Fine motor development via "dangerous" hardware |
In this example one risk of ignoring labels was surpassed by
a greater danger. But sometimes the greater danger is not as obvious. There are
many articles circulating that suggest risk-averse parenting can slowly stunt a
child’s development. One of the things we now know about early childhood development
is that the first five years are critical in forming the brain. If children are
not permitted to take supervised risks when they are ready and interested, they
may have difficulty gaining a skill later on, or they may develop a “learned
helplessness” in which they are unwilling to try new things. If you follow
strict “warning label” policies with children, you may miss a window of
opportunity. Your three year old may be able to learn to use scissors, and your
two year old may be able to write the alphabet if trusted with a pencil. I’m
not talking about pushing your child to succeed at an early age. I’m talking
about helping your child follow a natural developmental pattern based on their
interests and abilities, and those developments may not coincide with the age
limits on packages.
So what’s my point? I am just another parent saying “It can’t
happen to me?” I don't believe I'm that naive. Anything can happen
to anyone. Dangers are always possible, but I think a person can be forgiven if
they have done some critical thinking and found the dangers to be preferable to
a larger or more probable danger.
Am I going to get comments from horrified parents saying
that it only takes one accident so why risk it? Probably. Go ahead, if it makes
you feel good. People love to raise the alarm when it comes to other people’s
parenting choices. It makes them feel more secure in their own ability to keep
their children safe. But this is just another method of self delusion. Is your child buckled in his Bumbo actually
any safer after you order that other mother to buckle her kid's Bumbo? No.
But it sure makes you feel like protective parent, doesn’t it? Labels are useful for alerting us to possible
dangers, but their unfortunate side effect is that they entice us to toward
judgment. A mother playing with Polly Pocket with a toddler is going to face
more criticism than if she were just sitting outside playing with rocks the
same size. Luckily nature doesn't come with a sticker, so for now, we can all enjoy it without fear of rebuke.
Playing with matches |
So let’s do this: know that labels and manuals serve the
purpose of the companies that produce them. But when it comes down grey areas
in which parents can sometimes get a little lax on the rules, show some grace
instead of judgment.

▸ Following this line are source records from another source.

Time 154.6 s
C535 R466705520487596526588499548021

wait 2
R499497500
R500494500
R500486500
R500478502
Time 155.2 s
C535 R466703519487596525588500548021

Instead of pulling someone's kid off a jungle gym you
think is too big for him, have a little faith that the other parents know their
own child’s limitations. And if you are
genuinely concerned that perhaps the other parent doesn’t have all the
information to assess a risk, go ahead and tell them. But there's an art to admonition. Do it gently. Blame an outward source. I like to say “Can you believe that article in the news about that?” Or even
better, “I did that same thing that you’re doing, but someone judged me because
they heard it’s dangerous.”
And if you’re the one being scorned, remember that other
parents are in the same situation as the manufacturers who make warning labels. They can’t control the safety of all the millions of children in the
world, but they feel like they should try in case something bad happens. They
are motivated by potential guilt just as corporations are motivated by potential
litigation.
And oh, what a guilty and litigious nation we live in these
days.
Am I the only one who longs for the days when you could park
your sleeping baby outside the grocery store and feel confident that the world was
on your side?
You said alot of things here that I have thought to myself many times haha great work!